The invention is described in detail with the figures, where
A basic scenario is illustrated by
The scenario continues with the deployment of an additional service 1105 on the service infrastructure 1500. An administrator deploys a new service 1105 on the service infrastructure 1500.
Therefore, the administrator provides the WSDL interface of the service as well as the package corresponding to the service implementation to an administration tool 1107. The administration tool 1107 sends a request 1400 to the discovery service 1106. The discovery service parses the WSDL interface and extracts a data model out of this document.
The data model consists of data structures corresponding to the methods defined on the WSDL interface as well as the method argument data structures, described as XML schema in the WSDL document. This data model is stored in the metadata repository 1207.
The discovery service 1106 consults its knowledge base 1206 containing an ontology and/or semantic definitions of the data structures or similar ones inserted in the model during previous service deployments, i.e. when deploying, the service 1103 or 1104 tries to resolve any dependencies and relationships between the new service data model and what it already had discovered previously.
When new data structures or particular fields in those data structures remain unresolved, i.e. can't be related to any existing ontology, the operator is requested 1401 to provide additional ontology descriptions for them, through the administration tool 1107.
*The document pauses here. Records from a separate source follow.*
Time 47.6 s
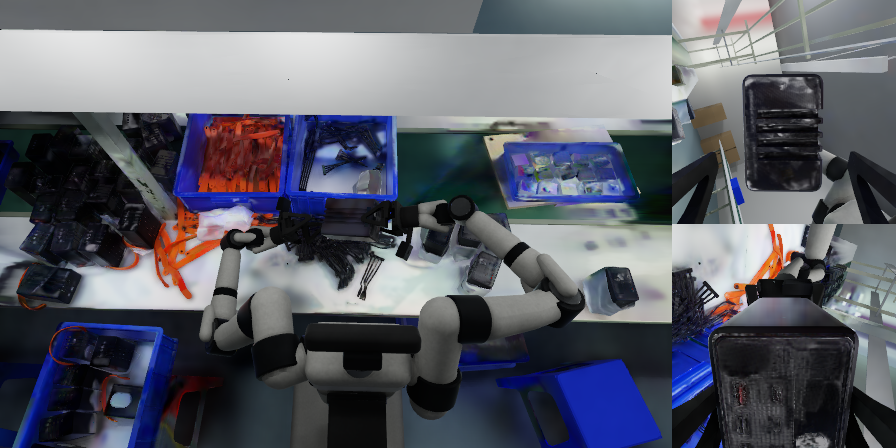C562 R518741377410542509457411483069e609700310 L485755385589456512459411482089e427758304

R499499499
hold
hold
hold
The administration tool replies 1402 with the new associations. They are stored by the discovery service 1106 in the knowledge base 1206.
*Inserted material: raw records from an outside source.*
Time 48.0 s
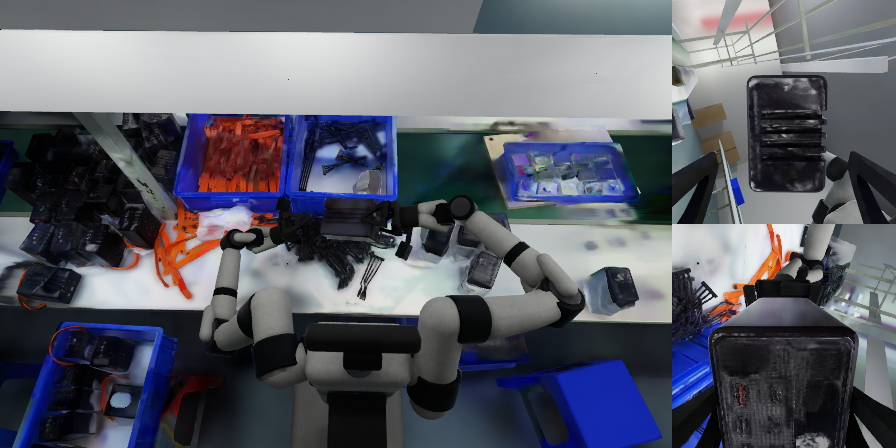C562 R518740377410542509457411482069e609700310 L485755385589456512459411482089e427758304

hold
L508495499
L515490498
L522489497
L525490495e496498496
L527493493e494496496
When all data structures and fields have been classified, relationships are searched between data structures by a reasoner 1205. That is a kind of type inference mechanism.
For such a relationship, the system tries to automatically construct the mapping function, based on previously discovered relationships between individual fields of composite data structures.
A manual verification step may be required to make sure that the automatically generated mappings are accurate. Additionally, manual intervention may be required for complex mapping scenarios that cannot easily be handled by an XSLT script or that require additional information to be retrieved from external systems, such as attribute providers.
When relationships cannot be fully resolved automatically, the operator could again be asked 1401 to provide a mapping. This mapping is stored in the discovery service 1106 knowledge base 1206.
The associated mapping function is deployed 1403 in the transformation engine 1102, so that it becomes available as a service 1201 in the service infrastructure, through which a message should be routed, in order to be transformed accordingly.
As more and more relationships are found between individual data structure fields, future service deployments will be able to profit from this information, so that the process becomes more and more automatic.
All services 2103, 2104 and 2105 are connected to a service infrastructure 2500. This could be an enterprise service bus or an equivalent message broker. The service infrastructure contains a content-based router 2101 by which all requests destined for services 2103, 2104, and 2105 deployed on the service infrastructure 2500 are intercepted and routed.
Upon receiving message 2400 from client 2100, the content-based router 2101 first consults the discovery service 2106 to find out whether other services are impacted by the update operation associated with the message 2400, before routing the message 2400 to its intended destination (service 2103), as indicated by arrow 2402 in the figure.
In this example scenario, the discovery service 2106 responds with 2 routes: one route via a first transformation function 2200 towards target service 2104, and one route via a second transformation function 2201 towards target service 2105. Each transformation function transforms the original message 2400 to an equivalent message, i.e. a message with the effect to cause the same updates to the shared data in the databases 2203 and 2204 of the impacted services 2104 and 2105 that complies to the interface exposed by each impacted service 2104 and 2105, as indicated by the arrows 2404 and 2406 respectively.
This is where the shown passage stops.